It is obvious that by resolving finer detail and reducing noise higher sample density will result in higher resolution, while budgets and time constraints argue for lower sample densities. It has been the author's experience to resolve individual graves requires transect intervals of 0.5m (or less), with multiple samples collected per linear meter. It should be noted that some of the resistance survey data were collected at 1m transect intervals. It was observed that graves in the (presumed) newer portions of the cemetery were not individually resolved even at the closer transect interval, although rows of graves were faintly visible. Individual graves in these areas were readily apparent in magnetic survey results. By experimentally removing alternate lines from data collected at 0.5m transect intervals, it was determined that a 1m transect interval was effective in the "newer" portions of the cemetery, but the closer transect interval was necessary on the wooded hilltop, where patterning on the scale of individual graves could be resolved. The lowering of the transect interval in those portions of the resistance survey was also mitigated by the greater effectiveness of magnetic survey in these areas, and because these areas were of secondary priority in the goals of the survey.

Although logistical considerations often dictate that the survey grid system should be oriented with the cardinal directions (as in this case), there are sometimes compelling technical reasons why this should be avoided. Historic cemeteries are typically patterned fairly formally, with graves in north-south rows. Where the grid orientation is very close to that of cemetery patterning, several problems can arise: it can be difficult to distinguish transect-to-transect defects from cemetery patterning; the edges and precise orientation of anomalies can be obscured; and cemetery patterning may be inadvertently suppressed with some statistical filtering techniques. Although adequate sample densities and careful processing mitigate these negative effects, they are best avoided by orienting the survey grid diagonal to cemetery patterning.

Data processing and presentation

Data quality was very good, and processing was relatively straightforward. The processing steps used were fairly typical of archaeological applications of these methods.

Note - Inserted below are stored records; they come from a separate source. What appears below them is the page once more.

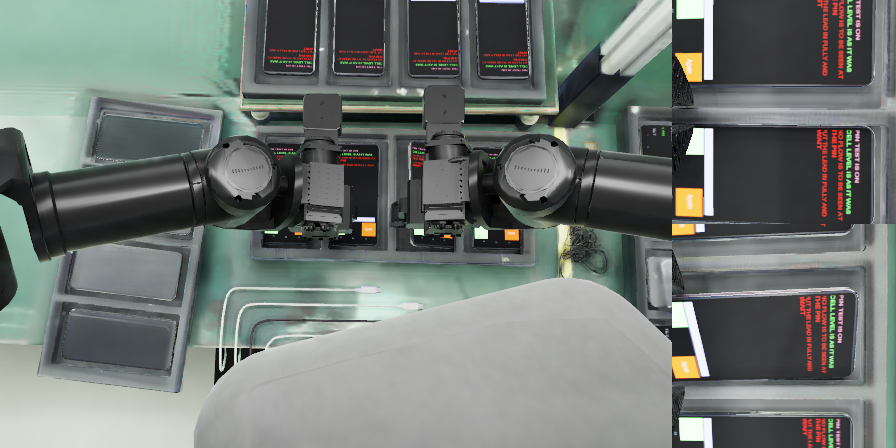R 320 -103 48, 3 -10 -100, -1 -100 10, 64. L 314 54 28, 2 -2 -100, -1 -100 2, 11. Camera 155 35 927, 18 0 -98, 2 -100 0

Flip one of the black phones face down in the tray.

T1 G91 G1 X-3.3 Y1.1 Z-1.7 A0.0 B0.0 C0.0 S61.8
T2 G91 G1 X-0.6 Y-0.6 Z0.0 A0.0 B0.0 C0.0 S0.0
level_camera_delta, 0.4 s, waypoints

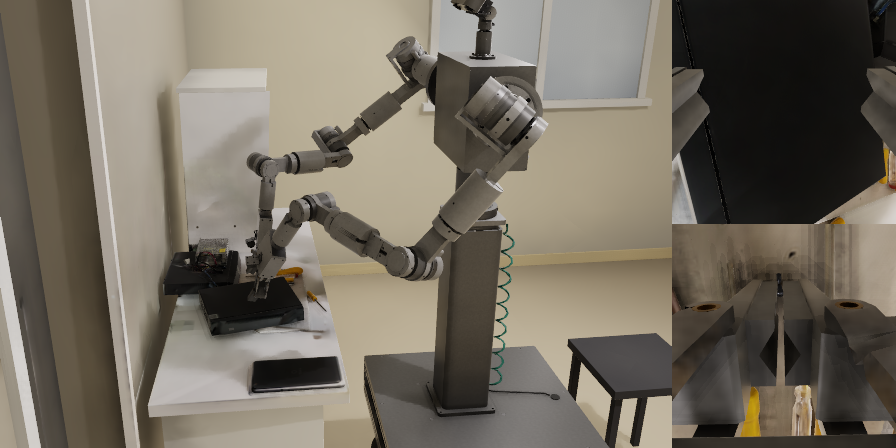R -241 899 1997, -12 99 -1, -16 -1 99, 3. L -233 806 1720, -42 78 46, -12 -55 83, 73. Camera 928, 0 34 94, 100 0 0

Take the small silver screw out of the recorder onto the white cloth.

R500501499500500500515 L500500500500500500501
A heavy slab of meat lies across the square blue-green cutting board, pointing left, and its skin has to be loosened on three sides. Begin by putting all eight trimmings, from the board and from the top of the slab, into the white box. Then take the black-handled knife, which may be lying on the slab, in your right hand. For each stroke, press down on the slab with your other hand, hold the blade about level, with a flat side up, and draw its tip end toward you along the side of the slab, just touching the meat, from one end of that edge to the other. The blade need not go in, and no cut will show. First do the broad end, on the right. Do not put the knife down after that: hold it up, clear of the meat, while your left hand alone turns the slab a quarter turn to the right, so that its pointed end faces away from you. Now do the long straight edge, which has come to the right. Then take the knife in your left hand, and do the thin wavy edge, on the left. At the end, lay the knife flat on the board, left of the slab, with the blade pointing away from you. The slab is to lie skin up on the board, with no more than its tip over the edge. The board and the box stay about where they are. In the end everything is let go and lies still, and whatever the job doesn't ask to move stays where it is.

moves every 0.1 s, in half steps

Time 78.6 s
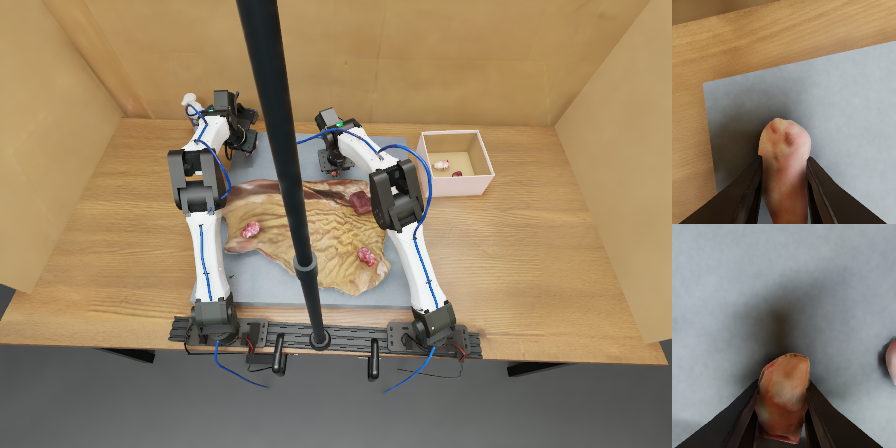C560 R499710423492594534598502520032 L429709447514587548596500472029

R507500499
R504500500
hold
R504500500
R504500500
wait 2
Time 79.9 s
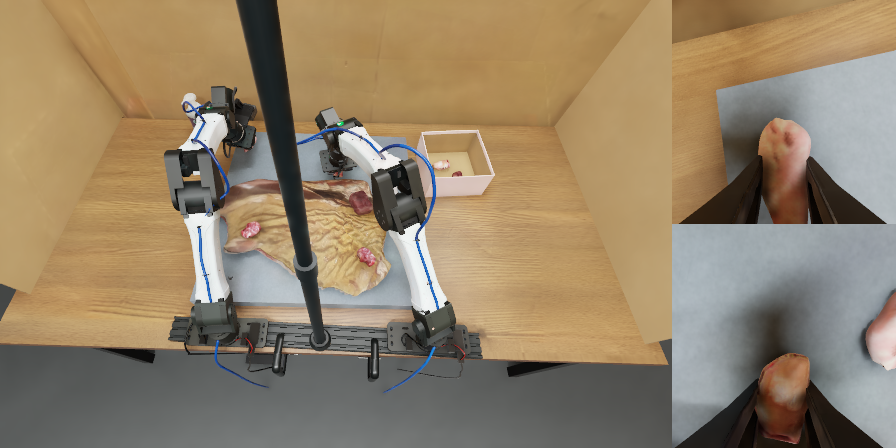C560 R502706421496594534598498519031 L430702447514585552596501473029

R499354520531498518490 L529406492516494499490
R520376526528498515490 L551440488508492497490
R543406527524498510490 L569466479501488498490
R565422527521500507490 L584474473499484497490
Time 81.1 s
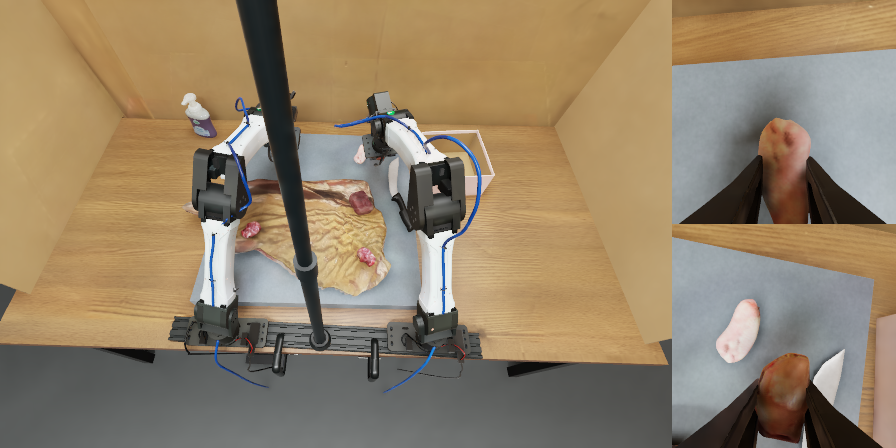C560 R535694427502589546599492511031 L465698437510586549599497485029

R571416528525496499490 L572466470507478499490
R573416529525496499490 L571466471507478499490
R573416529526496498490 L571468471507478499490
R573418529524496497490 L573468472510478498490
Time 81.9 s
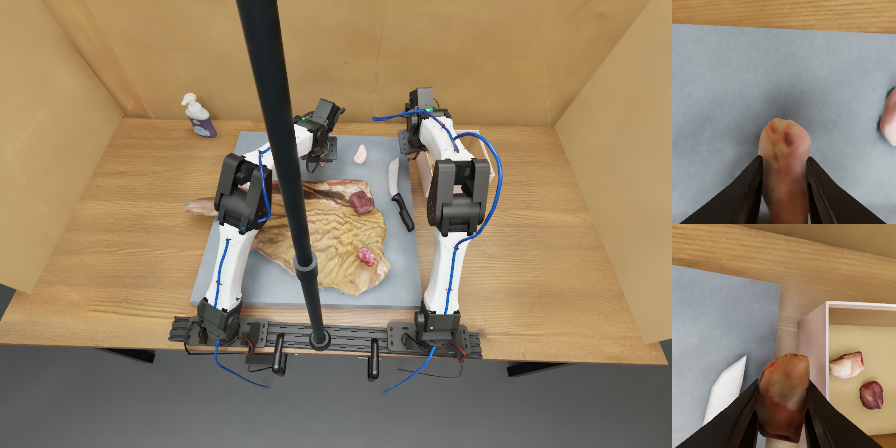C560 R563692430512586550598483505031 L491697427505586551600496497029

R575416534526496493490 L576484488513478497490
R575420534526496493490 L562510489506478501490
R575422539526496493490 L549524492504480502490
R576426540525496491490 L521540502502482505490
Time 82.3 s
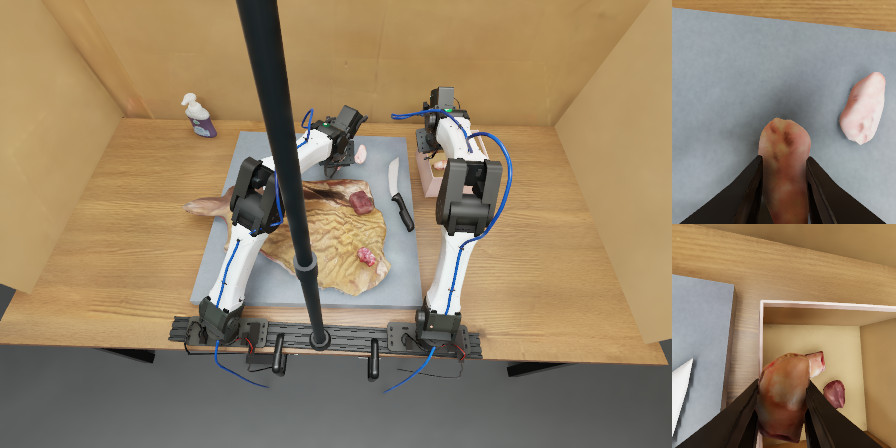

For resistance survey data these included:

• Removal of extreme statistical outliers (despike).
  
• "Edge matching" of grids where differences in remote probe placement or soil moisture caused discontinuity in data values between grids.
  
• Interpolation to a uniform number of data points (4 per meter) in both the x and y directions.
  
• Highpass filtering to suppress large-scale variance, lowering the standard deviation and enhancing the detectability of small, subtle anomalies likely to be of interest.
  
• Lowpass filtering to suppress small scale noise and enhance the detectability of cultural patterning.
  
• Clipping the data to best display cultural features.
  Processing of magnetic data included:
  
• A zero mean traverse filter, which compensates for defects caused by instrument drift and orientation
  
• (sinX/X) interpolation to a uniform number of data points (4 per meter) in both the x and y directions
  
• Lowpass filtering to suppress small scale noise and enhance the detectability of cultural patterning.
  
• Clipping the data to best display cultural features.

After processing and analysis using Geoscan Research Geoplot® software, resistance and magnetic data were exported to Surfer® mapping software for display as image maps.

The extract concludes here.